Savaş Üzerine

Yazan: 08 Nisan 2021 1370

İnsanoğlu, yaratılışından itibaren bulunduğu her yerde farklı amaçlar uğruna savaşlar vermiştir. İlk ve en büyük savaş Hz. Adem (a.s) ve eşi Hz. Havva’nın nefisleri ile olan mücadelesiydi. Sonraki ise Kabil’in kibrine yenilip kardeşi Habil’i öldürmesiydi.
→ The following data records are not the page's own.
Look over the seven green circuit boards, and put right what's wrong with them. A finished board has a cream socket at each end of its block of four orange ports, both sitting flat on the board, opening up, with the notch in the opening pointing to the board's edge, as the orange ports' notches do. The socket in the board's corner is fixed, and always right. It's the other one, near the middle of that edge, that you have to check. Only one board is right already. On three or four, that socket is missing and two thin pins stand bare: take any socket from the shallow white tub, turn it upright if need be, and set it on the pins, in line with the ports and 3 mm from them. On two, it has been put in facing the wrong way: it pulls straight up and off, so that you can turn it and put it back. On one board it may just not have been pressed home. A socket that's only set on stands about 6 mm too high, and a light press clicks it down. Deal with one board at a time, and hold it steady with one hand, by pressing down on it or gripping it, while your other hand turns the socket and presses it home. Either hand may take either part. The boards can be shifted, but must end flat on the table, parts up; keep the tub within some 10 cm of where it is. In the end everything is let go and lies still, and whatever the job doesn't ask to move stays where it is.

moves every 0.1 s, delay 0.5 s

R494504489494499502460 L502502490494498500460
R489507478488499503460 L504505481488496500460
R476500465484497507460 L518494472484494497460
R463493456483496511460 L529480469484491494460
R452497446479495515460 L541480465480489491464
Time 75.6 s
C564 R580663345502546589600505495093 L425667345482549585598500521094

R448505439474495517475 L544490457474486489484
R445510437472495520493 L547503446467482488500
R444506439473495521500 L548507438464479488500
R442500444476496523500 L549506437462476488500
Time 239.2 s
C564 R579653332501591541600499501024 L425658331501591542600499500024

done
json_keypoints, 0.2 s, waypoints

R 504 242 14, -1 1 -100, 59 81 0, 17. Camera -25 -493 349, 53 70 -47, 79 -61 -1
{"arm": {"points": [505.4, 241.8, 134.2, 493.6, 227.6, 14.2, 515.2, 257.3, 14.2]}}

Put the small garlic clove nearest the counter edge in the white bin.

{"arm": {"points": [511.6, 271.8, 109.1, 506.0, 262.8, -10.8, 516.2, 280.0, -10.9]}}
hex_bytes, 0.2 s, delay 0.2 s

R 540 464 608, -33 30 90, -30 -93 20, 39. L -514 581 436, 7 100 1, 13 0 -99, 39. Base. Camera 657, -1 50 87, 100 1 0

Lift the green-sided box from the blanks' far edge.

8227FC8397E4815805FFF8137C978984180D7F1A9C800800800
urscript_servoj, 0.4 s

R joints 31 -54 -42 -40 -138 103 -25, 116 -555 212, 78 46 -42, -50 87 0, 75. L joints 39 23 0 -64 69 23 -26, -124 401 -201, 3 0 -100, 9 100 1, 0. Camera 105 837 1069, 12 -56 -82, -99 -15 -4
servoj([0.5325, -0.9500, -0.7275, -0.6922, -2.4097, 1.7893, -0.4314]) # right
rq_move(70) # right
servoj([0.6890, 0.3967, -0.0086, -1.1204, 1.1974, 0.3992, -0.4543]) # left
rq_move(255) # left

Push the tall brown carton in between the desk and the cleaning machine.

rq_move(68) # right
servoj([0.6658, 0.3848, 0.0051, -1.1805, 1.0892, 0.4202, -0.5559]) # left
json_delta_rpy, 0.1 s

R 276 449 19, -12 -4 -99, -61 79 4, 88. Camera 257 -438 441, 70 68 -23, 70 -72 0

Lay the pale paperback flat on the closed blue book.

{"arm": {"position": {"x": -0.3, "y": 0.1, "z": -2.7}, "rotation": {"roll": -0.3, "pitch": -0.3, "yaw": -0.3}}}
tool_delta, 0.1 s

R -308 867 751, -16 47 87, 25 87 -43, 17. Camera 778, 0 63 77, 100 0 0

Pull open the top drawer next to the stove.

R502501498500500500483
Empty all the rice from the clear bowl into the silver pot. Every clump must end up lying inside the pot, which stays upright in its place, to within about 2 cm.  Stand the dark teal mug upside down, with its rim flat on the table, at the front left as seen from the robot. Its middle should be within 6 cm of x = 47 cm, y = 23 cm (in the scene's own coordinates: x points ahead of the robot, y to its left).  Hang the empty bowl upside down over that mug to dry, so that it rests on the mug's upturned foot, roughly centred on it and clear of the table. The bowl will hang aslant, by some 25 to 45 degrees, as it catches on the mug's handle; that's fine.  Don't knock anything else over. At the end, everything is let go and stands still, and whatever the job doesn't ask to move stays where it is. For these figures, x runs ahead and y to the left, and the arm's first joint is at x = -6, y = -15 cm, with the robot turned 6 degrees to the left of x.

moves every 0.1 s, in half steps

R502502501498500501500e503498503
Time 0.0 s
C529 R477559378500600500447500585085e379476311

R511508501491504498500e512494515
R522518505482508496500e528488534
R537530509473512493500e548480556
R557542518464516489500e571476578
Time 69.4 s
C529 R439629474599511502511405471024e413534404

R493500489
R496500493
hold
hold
Savaş en basit manada iyi ile kötü arasındaki rekabetin ürünü ve kıyamete kadar insanoğlunun sınavı.

Realizm akımının savunucularına göre; insan fıtratı gereği kötü ve bencil olduğu için kaosun hakim olduğu bir toplum vardır ve çatışmalar, güvenlik endişesi ve çıkarlar nedeniyle meydana gelir. Hristiyanların “yeniden doğma” mahiyetinde yaptıkları vaftiz ibadeti de, varoluş gereği insanın günahkar olduğuna inanmalarından gelir. İslam inancında ise yeni doğan bebek tertemiz ve günahsızdır.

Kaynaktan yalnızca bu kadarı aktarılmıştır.